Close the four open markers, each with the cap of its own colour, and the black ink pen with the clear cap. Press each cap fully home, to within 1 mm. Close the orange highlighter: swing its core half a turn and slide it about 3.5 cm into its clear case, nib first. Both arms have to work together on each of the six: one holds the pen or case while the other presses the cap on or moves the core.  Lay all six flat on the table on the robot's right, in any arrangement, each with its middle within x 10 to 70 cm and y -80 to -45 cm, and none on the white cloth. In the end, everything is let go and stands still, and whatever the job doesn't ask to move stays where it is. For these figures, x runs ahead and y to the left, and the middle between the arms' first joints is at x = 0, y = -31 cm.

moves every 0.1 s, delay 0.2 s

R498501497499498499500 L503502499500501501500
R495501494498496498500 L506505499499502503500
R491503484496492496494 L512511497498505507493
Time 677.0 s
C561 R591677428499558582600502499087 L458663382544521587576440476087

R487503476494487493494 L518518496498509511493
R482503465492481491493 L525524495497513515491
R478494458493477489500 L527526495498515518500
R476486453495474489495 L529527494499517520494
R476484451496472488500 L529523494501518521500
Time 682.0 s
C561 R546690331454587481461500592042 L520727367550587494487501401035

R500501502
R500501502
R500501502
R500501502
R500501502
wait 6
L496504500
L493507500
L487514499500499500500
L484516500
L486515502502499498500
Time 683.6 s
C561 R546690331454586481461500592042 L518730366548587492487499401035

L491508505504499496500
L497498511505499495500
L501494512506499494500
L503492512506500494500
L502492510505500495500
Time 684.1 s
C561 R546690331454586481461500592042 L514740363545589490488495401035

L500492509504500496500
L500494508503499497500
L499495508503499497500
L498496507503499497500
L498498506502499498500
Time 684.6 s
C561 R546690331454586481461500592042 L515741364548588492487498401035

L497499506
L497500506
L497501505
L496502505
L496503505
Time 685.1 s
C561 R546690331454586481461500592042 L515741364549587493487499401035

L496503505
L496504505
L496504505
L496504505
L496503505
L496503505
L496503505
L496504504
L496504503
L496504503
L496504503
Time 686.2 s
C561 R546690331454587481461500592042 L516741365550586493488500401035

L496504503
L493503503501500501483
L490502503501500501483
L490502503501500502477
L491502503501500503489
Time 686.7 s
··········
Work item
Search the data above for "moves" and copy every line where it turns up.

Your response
Close the four open markers, each with the cap of its own colour, and the black ink pen with the clear cap. Press each cap fully home, to within 1 mm. Close the orange highlighter: swing its core half a turn and slide it about 3.5 cm into its clear case, nib first. Both arms have to work together on each of the six: one holds the pen or case while the other presses the cap on or moves the core.  Lay all six flat on the table on the robot's right, in any arrangement, each with its middle within x 10 to 70 cm and y -80 to -45 cm, and none on the white cloth. In the end, everything is let go and stands still, and whatever the job doesn't ask to move stays where it is. For these figures, x runs ahead and y to the left, and the middle between the arms' first joints is at x = 0, y = -31 cm.
moves every 0.1 s, delay 0.2 s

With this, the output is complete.